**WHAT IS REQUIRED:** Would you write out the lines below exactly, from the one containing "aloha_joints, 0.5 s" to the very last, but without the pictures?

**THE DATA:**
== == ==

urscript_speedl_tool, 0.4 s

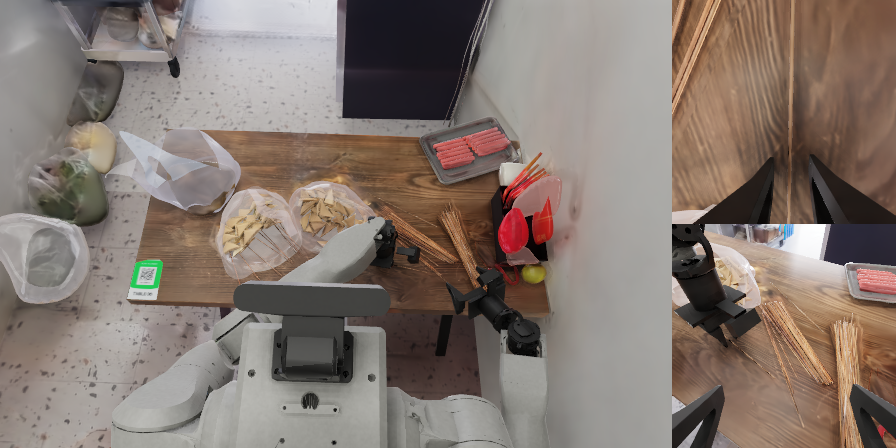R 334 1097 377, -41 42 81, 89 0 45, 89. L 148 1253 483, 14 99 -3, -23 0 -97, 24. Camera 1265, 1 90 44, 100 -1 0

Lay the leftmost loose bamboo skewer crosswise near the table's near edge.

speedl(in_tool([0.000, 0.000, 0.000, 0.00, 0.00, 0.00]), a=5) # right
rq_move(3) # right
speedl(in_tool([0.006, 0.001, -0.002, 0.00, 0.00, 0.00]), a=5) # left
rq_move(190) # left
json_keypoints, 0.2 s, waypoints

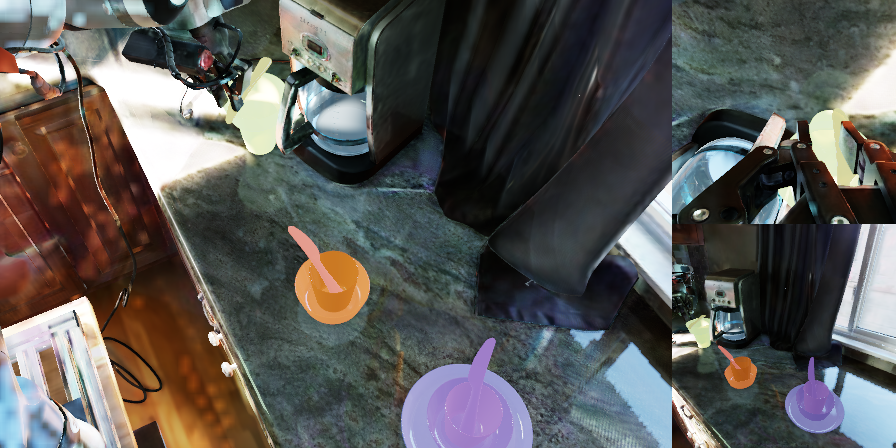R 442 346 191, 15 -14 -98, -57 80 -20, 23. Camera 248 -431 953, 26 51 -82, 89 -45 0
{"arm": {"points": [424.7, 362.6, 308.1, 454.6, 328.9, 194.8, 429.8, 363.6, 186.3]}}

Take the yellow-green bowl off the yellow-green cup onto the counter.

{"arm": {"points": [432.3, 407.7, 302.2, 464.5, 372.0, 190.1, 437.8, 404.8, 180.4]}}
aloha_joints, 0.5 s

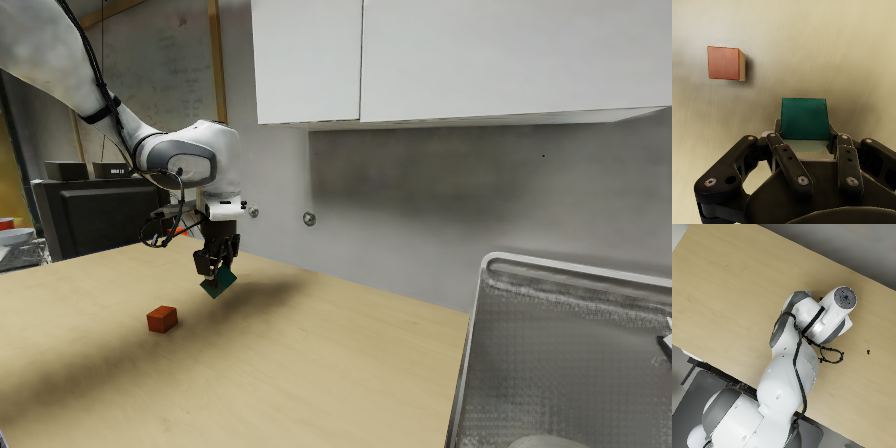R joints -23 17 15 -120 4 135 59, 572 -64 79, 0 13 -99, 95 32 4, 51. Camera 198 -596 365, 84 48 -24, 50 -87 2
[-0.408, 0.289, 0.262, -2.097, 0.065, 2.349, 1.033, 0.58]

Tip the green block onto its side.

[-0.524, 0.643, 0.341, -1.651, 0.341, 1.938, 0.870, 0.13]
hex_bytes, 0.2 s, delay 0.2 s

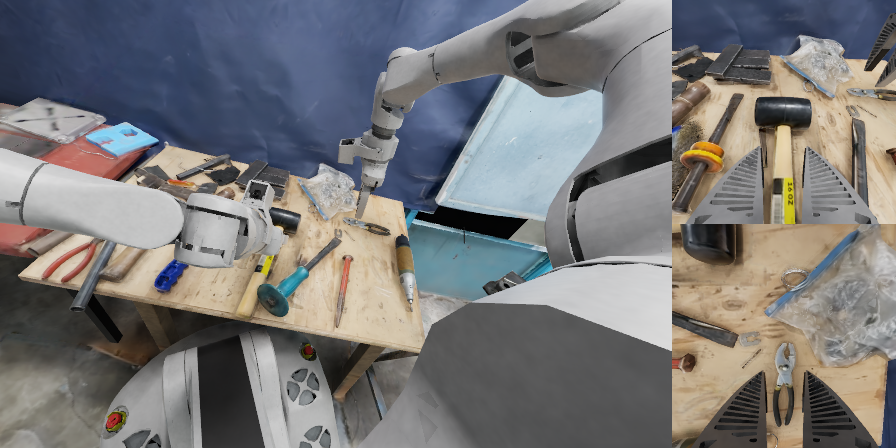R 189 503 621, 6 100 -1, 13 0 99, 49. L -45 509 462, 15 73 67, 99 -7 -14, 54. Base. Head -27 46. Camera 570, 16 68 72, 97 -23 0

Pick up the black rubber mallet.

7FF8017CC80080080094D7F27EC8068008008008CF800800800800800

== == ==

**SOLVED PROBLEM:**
aloha_joints, 0.5 s

R joints -23 17 15 -120 4 135 59, 572 -64 79, 0 13 -99, 95 32 4, 51. Camera 198 -596 365, 84 48 -24, 50 -87 2
[-0.408, 0.289, 0.262, -2.097, 0.065, 2.349, 1.033, 0.58]

Tip the green block onto its side.

[-0.524, 0.643, 0.341, -1.651, 0.341, 1.938, 0.870, 0.13]
hex_bytes, 0.2 s, delay 0.2 s

R 189 503 621, 6 100 -1, 13 0 99, 49. L -45 509 462, 15 73 67, 99 -7 -14, 54. Base. Head -27 46. Camera 570, 16 68 72, 97 -23 0

Pick up the black rubber mallet.

7FF8017CC80080080094D7F27EC8068008008008CF800800800800800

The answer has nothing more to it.